Assume that a single cylinder of an automobile engine has a volume of \(524 \mathrm{~cm}^{3}\). (a) If the cylinder is full of air at \(74^{\circ} \mathrm{C}\) and \(0.980 \mathrm{~atm}\), how many moles of \(\mathrm{O}_{2}\) are present? (The mole fraction of \(\mathrm{O}_{2}\) in dry air is \(0.2095 .\) ) (b) How many grams of \(\mathrm{C}_{8} \mathrm{H}_{18}\) could be combusted by this quantity of \(\mathrm{O}_{2}\), assuming complete combustion with formation of \(\mathrm{CO}_{2}\) and \(\mathrm{H}_{2} \mathrm{O}\) ?
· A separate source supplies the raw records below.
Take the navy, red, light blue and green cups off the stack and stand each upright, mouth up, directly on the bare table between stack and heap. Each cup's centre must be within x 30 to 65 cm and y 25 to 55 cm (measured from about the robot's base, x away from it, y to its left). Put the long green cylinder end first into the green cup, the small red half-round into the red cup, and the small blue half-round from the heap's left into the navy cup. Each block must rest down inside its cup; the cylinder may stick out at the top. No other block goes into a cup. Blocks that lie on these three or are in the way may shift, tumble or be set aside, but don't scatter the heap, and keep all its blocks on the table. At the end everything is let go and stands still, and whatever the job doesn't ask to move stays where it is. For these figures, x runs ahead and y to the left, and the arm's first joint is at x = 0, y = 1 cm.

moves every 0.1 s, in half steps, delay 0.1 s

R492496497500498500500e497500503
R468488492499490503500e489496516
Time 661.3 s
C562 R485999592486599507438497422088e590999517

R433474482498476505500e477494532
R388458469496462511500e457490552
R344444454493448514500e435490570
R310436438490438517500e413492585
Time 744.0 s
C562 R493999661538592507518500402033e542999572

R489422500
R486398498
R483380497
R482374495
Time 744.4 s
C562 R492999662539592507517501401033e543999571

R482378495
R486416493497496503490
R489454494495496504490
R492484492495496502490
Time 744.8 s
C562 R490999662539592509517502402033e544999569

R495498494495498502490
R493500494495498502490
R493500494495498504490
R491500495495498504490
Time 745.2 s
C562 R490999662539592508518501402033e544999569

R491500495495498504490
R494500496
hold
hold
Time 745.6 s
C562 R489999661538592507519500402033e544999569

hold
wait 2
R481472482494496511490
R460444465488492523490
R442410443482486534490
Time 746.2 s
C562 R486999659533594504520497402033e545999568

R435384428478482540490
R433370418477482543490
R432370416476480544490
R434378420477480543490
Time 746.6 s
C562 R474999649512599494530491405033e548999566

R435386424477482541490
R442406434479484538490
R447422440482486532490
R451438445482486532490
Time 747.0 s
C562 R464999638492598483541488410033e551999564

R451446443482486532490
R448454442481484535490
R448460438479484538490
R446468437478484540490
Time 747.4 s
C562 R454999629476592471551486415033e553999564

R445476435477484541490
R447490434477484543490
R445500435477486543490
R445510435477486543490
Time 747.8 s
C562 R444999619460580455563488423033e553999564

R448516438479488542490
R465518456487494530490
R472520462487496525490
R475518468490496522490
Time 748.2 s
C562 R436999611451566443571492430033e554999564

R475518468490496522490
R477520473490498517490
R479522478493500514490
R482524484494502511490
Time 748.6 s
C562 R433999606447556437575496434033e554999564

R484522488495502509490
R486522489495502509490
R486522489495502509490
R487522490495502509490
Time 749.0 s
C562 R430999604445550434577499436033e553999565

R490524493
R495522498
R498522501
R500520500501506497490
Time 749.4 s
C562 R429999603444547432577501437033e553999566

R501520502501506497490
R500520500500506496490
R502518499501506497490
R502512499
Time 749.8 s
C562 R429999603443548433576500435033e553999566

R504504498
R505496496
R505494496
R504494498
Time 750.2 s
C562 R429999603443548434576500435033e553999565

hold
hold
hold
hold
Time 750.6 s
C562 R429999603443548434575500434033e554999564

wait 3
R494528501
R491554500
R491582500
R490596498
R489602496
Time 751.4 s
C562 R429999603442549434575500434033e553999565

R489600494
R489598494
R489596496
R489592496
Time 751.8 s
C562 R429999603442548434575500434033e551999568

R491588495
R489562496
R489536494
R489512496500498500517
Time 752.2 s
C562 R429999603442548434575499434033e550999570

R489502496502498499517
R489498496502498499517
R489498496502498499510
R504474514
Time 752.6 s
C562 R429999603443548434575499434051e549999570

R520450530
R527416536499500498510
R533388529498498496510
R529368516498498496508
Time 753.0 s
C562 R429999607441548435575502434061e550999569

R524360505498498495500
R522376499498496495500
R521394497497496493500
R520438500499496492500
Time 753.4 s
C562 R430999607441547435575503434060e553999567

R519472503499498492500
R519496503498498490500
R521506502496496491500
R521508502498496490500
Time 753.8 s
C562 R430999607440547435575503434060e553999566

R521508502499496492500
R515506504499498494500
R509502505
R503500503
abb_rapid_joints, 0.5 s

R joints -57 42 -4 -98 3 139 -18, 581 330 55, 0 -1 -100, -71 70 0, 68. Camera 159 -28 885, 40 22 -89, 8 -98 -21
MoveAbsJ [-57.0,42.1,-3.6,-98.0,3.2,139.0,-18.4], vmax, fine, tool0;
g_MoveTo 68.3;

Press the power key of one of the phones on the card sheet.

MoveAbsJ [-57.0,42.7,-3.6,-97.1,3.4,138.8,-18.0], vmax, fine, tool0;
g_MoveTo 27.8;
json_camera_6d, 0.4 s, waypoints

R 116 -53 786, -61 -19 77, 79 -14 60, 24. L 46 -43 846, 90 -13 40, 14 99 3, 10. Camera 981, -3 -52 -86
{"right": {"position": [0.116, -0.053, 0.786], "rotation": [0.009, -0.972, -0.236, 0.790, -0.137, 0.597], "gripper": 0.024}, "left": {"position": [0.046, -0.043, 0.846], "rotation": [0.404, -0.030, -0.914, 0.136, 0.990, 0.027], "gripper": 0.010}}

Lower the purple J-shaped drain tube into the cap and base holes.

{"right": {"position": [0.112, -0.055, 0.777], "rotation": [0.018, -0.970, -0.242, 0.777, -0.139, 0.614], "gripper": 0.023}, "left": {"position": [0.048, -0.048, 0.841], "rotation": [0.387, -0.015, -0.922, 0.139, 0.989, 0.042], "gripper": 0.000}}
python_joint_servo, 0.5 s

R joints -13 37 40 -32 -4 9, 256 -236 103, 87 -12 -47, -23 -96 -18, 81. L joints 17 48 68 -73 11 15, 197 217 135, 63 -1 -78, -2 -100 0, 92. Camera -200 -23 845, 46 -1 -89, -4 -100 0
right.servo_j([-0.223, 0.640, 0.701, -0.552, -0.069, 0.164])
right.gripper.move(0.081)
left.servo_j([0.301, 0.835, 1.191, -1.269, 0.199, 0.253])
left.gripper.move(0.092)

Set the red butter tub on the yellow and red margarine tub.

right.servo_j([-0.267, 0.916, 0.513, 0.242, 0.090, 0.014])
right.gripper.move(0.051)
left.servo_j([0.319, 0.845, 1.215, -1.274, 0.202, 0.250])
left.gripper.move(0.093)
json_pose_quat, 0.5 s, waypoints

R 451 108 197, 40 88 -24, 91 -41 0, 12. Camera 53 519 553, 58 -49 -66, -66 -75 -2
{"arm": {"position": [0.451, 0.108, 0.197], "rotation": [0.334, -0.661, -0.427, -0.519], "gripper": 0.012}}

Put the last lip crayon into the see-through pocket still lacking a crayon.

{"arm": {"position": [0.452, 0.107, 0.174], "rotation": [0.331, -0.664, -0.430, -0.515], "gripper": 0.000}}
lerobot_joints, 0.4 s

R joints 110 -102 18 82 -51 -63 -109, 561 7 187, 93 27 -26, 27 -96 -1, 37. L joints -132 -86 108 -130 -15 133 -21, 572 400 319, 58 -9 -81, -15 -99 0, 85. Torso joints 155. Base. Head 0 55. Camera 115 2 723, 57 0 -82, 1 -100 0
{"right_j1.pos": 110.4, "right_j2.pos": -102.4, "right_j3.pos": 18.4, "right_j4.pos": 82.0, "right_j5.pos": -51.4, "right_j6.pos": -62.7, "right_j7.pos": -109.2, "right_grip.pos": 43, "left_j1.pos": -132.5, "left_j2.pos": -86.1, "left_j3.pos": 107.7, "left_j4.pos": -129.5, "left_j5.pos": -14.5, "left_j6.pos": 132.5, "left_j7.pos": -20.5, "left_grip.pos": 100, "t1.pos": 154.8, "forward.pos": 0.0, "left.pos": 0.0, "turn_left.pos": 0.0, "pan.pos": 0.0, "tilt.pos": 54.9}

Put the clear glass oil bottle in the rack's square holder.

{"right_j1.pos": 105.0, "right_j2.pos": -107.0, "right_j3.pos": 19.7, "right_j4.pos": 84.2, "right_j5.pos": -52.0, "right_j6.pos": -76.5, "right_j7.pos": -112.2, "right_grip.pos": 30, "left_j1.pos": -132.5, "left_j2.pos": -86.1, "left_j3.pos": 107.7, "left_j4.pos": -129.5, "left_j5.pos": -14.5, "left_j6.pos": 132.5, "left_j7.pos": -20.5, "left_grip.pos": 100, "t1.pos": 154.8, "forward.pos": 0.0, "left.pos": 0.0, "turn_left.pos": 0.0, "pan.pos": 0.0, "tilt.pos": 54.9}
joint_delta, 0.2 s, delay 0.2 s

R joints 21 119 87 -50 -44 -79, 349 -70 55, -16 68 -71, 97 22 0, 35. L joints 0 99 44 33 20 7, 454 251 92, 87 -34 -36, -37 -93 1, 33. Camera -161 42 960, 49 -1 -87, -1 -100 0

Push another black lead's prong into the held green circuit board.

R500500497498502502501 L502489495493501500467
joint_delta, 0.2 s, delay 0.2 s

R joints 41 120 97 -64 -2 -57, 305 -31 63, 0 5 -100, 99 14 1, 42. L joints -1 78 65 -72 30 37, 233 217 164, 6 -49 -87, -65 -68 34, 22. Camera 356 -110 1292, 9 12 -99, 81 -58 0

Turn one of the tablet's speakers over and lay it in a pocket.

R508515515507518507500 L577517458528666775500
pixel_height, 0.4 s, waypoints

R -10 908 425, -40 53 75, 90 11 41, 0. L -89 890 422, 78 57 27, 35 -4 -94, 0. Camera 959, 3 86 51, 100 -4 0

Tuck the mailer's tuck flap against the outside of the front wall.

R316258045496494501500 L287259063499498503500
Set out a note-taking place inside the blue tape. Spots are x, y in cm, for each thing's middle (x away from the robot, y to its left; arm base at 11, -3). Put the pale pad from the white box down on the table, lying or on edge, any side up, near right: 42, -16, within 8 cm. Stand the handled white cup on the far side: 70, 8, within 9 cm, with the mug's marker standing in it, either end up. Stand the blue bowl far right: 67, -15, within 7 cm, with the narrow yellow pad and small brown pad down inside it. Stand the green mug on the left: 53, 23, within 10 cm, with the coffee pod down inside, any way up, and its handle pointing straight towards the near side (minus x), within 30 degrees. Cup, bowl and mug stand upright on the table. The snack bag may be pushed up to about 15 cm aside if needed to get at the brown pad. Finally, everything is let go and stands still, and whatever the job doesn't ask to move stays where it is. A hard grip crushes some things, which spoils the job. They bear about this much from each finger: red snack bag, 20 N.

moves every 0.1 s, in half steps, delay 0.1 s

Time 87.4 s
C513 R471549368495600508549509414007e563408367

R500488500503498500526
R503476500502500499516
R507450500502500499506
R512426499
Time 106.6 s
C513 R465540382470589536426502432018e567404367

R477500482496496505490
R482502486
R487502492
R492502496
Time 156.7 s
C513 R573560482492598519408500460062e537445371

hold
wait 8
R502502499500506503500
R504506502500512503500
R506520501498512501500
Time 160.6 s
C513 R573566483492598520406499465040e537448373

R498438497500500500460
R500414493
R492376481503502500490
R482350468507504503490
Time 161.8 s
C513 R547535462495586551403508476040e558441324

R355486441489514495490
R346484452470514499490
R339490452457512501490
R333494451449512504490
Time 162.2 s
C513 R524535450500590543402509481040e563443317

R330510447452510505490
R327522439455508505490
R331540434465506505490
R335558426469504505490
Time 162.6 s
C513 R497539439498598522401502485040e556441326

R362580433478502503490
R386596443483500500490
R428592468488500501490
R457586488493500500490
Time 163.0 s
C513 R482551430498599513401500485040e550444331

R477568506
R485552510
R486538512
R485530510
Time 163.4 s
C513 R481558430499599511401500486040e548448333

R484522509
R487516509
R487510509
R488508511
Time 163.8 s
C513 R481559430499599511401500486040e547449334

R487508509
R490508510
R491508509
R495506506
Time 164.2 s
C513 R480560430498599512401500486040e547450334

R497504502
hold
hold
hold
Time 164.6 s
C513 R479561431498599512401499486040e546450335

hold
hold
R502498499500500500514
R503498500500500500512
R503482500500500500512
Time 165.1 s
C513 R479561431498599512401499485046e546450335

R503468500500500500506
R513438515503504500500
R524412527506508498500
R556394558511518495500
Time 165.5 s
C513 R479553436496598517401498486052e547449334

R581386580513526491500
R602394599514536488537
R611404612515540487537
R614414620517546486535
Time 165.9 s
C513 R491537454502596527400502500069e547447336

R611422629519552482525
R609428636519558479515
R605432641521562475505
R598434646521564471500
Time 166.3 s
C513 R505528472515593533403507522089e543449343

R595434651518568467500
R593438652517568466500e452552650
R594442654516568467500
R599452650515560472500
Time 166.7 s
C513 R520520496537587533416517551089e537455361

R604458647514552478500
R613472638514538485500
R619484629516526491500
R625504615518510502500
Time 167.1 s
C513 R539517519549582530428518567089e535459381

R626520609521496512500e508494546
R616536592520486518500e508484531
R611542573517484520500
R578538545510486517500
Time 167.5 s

An aerosol spray can with a volume of \(250 \mathrm{~mL}\) contains \(2.30 \mathrm{~g}\) of propane gas \(\left(\mathrm{C}_{3} \mathrm{H}_{8}\right)\) as a propellant. (a) If the can is at \(23^{\circ} \mathrm{C}\), what is the pressure in the can? (b) What volume would the propane occupy at STP? (c) The can says that exposure to temperatures above \(130^{\circ} \mathrm{F}\) may cause the can to burst. What is the pressure in the can at this temperature?

Which of the following statements best explains why a closed balloon filled with helium gas rises in air? (a) Helium is a monatomic gas, whereas nearly all the molecules that make up air, such as nitrogen and oxygen, are diatomic. (b) The average speed of helium atoms is higher than the average speed of air molecules, and the higher speed of collisions with the balloon walls propels the balloon upward. (c) Because the helium atoms are of lower mass than the average air molecule, the helium gas is less dense than air. The balloon thus weighs less than the air displaced by its volume. (d) Because helium has a lower molar mass than the average air molecule, the helium atoms are in faster motion. This means that the temperature of the helium is higher than the air temperature. Hot gases tend to rise.

Cyclopropane, a gas used with oxygen as a general anesthetic, is composed of \(85.7 \% \mathrm{C}\) and \(14.3 \% \mathrm{H}\) by mass. (a) If \(1.56 \mathrm{~g}\) of cyclopropane has a volume of \(1.00 \mathrm{~L}\) at \(0.984 \mathrm{~atm}\) and \(50.0^{\circ} \mathrm{C}\), what is the molecular formula of cyclopropane? (b) Judging from its molecular formula, would you expect cyclopropane to deviate more or less than Ar from ideal-gas behavior at moderately high pressures and room temperature? Explain.

Does the effect of intermolecular attraction on the properties of a gas become more significant or less significant if (a) the gas is compressed to a smaller volume at constant temperature; (b) the temperature of the gas is increased at constant volume?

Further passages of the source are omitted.